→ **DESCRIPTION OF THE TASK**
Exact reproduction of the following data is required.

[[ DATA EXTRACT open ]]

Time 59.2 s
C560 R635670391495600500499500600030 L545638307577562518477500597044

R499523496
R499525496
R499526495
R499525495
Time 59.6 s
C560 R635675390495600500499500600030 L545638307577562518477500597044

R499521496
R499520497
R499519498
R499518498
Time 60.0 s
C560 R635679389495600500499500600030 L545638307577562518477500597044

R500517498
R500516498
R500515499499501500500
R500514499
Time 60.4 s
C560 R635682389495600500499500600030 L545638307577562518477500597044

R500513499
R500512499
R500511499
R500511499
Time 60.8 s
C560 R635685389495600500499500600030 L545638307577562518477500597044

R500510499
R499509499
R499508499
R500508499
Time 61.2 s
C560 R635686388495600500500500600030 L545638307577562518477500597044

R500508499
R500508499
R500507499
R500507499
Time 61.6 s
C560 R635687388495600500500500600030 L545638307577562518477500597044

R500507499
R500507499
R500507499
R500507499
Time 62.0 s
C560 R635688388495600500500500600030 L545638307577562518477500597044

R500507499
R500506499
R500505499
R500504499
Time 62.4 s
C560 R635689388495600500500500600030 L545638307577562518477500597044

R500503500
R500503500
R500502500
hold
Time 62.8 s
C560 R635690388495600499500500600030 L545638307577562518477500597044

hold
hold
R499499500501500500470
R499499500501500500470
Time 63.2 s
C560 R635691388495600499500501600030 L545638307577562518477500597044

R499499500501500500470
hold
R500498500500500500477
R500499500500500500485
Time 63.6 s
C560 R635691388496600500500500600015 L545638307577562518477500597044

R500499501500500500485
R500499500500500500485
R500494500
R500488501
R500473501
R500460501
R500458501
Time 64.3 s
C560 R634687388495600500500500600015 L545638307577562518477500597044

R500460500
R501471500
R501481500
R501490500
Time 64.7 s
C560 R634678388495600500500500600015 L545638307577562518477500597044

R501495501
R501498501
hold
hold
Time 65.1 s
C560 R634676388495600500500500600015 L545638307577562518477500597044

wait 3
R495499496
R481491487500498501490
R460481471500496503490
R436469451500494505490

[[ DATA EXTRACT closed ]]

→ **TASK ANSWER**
Time 59.2 s
C560 R635670391495600500499500600030 L545638307577562518477500597044

R499523496
R499525496
R499526495
R499525495
Time 59.6 s
C560 R635675390495600500499500600030 L545638307577562518477500597044

R499521496
R499520497
R499519498
R499518498
Time 60.0 s
C560 R635679389495600500499500600030 L545638307577562518477500597044

R500517498
R500516498
R500515499499501500500
R500514499
Time 60.4 s
C560 R635682389495600500499500600030 L545638307577562518477500597044

R500513499
R500512499
R500511499
R500511499
Time 60.8 s
C560 R635685389495600500499500600030 L545638307577562518477500597044

R500510499
R499509499
R499508499
R500508499
Time 61.2 s
C560 R635686388495600500500500600030 L545638307577562518477500597044

R500508499
R500508499
R500507499
R500507499
Time 61.6 s
C560 R635687388495600500500500600030 L545638307577562518477500597044

R500507499
R500507499
R500507499
R500507499
Time 62.0 s
C560 R635688388495600500500500600030 L545638307577562518477500597044

R500507499
R500506499
R500505499
R500504499
Time 62.4 s
C560 R635689388495600500500500600030 L545638307577562518477500597044

R500503500
R500503500
R500502500
hold
Time 62.8 s
C560 R635690388495600499500500600030 L545638307577562518477500597044

hold
hold
R499499500501500500470
R499499500501500500470
Time 63.2 s
C560 R635691388495600499500501600030 L545638307577562518477500597044

R499499500501500500470
hold
R500498500500500500477
R500499500500500500485
Time 63.6 s
C560 R635691388496600500500500600015 L545638307577562518477500597044

R500499501500500500485
R500499500500500500485
R500494500
R500488501
R500473501
R500460501
R500458501
Time 64.3 s
C560 R634687388495600500500500600015 L545638307577562518477500597044

R500460500
R501471500
R501481500
R501490500
Time 64.7 s
C560 R634678388495600500500500600015 L545638307577562518477500597044

R501495501
R501498501
hold
hold
Time 65.1 s
C560 R634676388495600500500500600015 L545638307577562518477500597044

wait 3
R495499496
R481491487500498501490
R460481471500496503490
R436469451500494505490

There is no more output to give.